Tuesday, July 2, 2013
C.A. Orders DNA Testing in Challenge to Robbery Conviction
By a MetNews Staff Writer
An Orange Superior Court judge abused his discretion when he denied a motion for post-conviction DNA testing, brought by a man serving 34 years to life in prison for robbery, the Fourth District Court of Appeal ruled yesterday.
Justice Raymond Ikola, writing for Div. Three, said Michael Jointer, convicted in 1998, should get the DNA test in order to determine whether fingerprints found on a water bottle at the scene are actually his. The testing is appropriate, the justice explained, because the bottle is the only physical evidence connecting Jointer to the crime, and a favorable result would cast doubt on the testimony of two eyewitnesses who identified Jointer at his trial.

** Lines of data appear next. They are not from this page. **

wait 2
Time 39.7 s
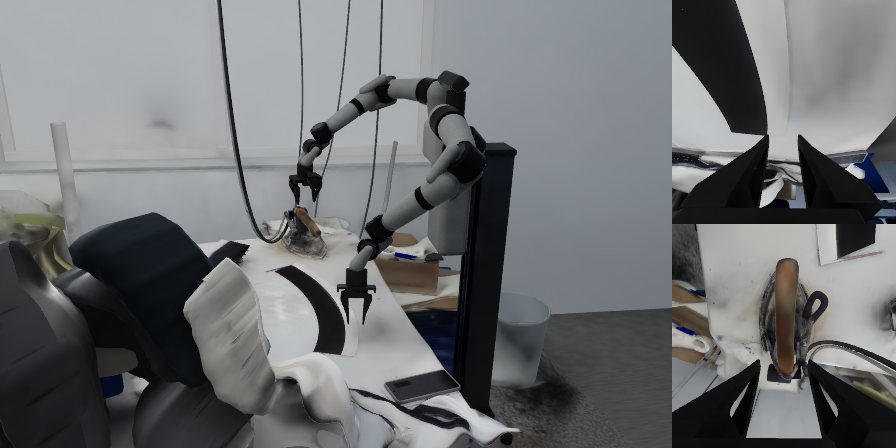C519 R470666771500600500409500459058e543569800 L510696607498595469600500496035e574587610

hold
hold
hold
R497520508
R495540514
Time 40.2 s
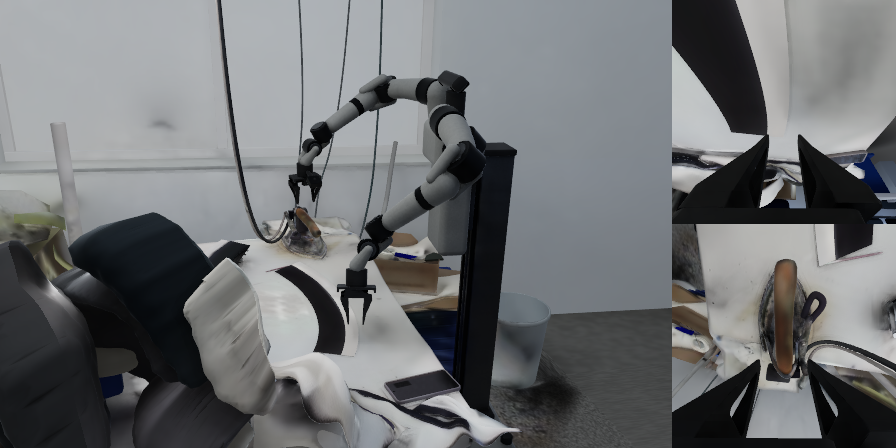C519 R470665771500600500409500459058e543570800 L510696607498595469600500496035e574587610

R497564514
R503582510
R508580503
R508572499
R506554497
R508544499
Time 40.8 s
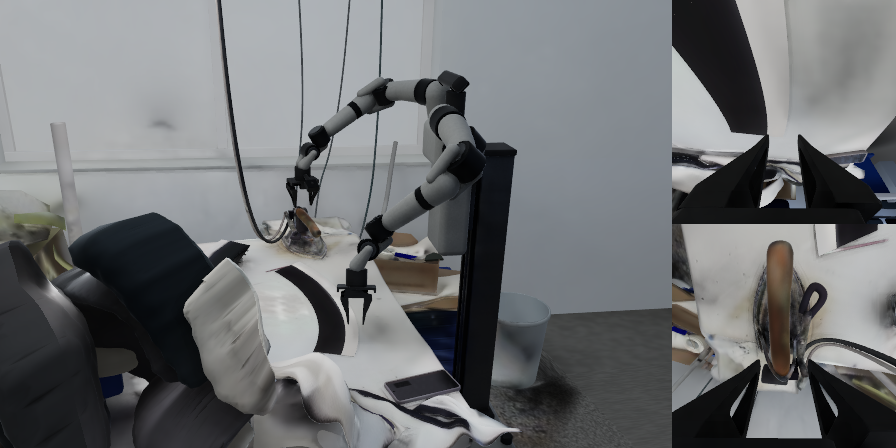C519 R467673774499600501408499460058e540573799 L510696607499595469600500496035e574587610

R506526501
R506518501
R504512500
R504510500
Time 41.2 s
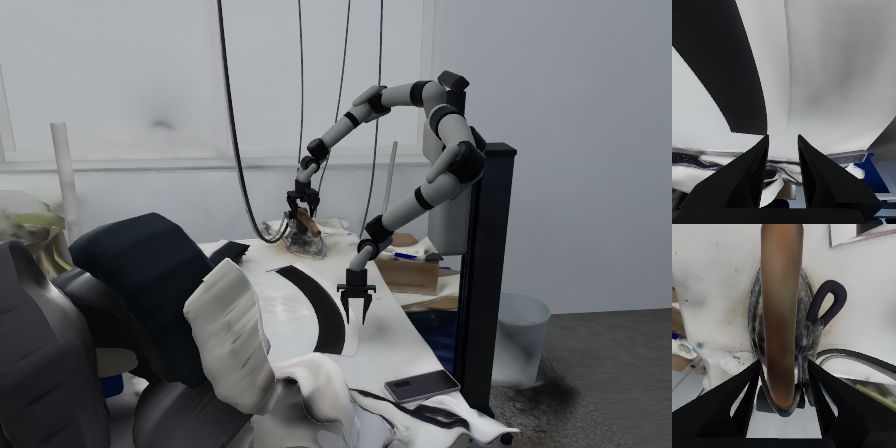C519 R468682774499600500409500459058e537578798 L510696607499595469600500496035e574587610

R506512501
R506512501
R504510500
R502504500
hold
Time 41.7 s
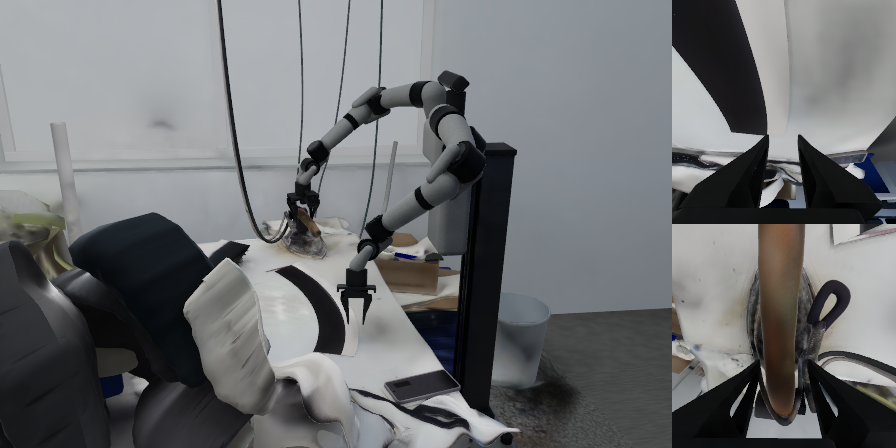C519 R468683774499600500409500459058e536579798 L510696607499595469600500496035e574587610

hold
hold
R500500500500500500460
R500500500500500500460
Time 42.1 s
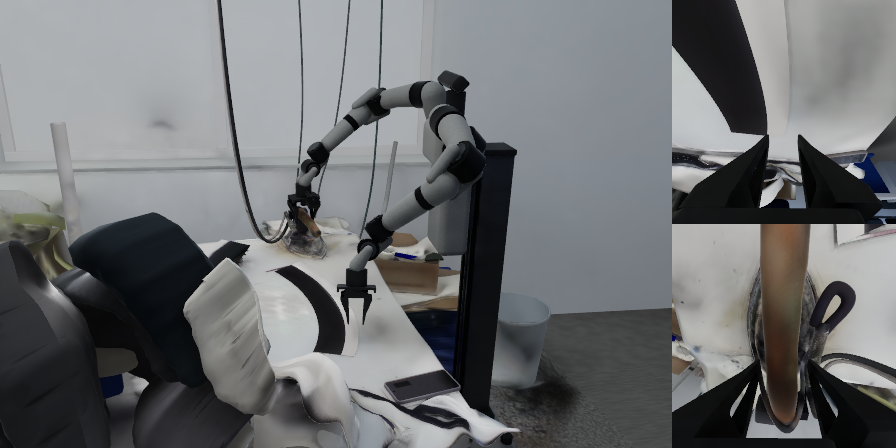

Jointer was convicted of a 1997 grocery store robbery. Analysis of fingerprints lifted from a water bottle—which the robber had purchased and drank from before walking over to the customer service desk, revealing a handgun, and telling an employee to fill the bag with money—showed that four prints belonged to the defendant.
Of three employees who viewed a photo array that included the defendant’s, one of them identified the defendant, another picked out someone else but said the defendant “looks similar,” and the third could not make an identification. The first two witnesses identified the defendant in court.
Last year, the defendant moved for DNA testing of the water bottle under Penal Code Sec. 1405. The law sets forth requirements to obtain a court order for such testing, including that identity of the perpetrator “was, or should have been, a significant issue in the case”; that there be a “prima facie showing that the evidence sought to be tested is material to the issue of the convicted person’s identity as the perpetrator”; and that “[t]he requested DNA testing results would raise a reasonable probability that, in light of all the evidence, the convicted person’s verdict or sentence would have been more favorable if the results of DNA testing had been available at the time of conviction.”
Judge Craig E. Robison denied the motion on the ground that there was sufficient independent evidence to sustain the conviction.
Ikola, however, noted that “the question is whether there is a reasonable probability of a more favorable verdict assuming the DNA test came back favorable to defendant,” not whether a favorable test result would establish the defendant’s innocence.
The justice distinguished Richardson v. Superior Court (2008) 43 Cal.4th 1040, where the court upheld a denial of a motion to test a hair sample, saying the impact of a favorable test result would have been minimal, because the question of whether the hair belonged to the defendant was fiercely contested at trial, and the defendant would likely have been convicted even if the hair wasn’t his because the evidence “may well have had little significance in the jury’s determination of guilt or sentence.”
“We cannot say the same of the water bottle in this case. Both parties recognized the central importance of the finger prints on the water bottle. And given the prosecution’s inability to prove when the fingerprints were put on the bottle, it is reasonably probable a favorable DNA test would undermine the prosecution’s most important piece of evidence. There were no confessions, as in Richardson. Instead, the remaining evidence was fallible eyewitness identifications and relatively weak circumstantial evidence. Taken together, there is a reasonable probability a favorable DNA test for defendant would impact the outcome.”
The case is Jointer v. Superior Court (People), 13 S.O.S. 3367.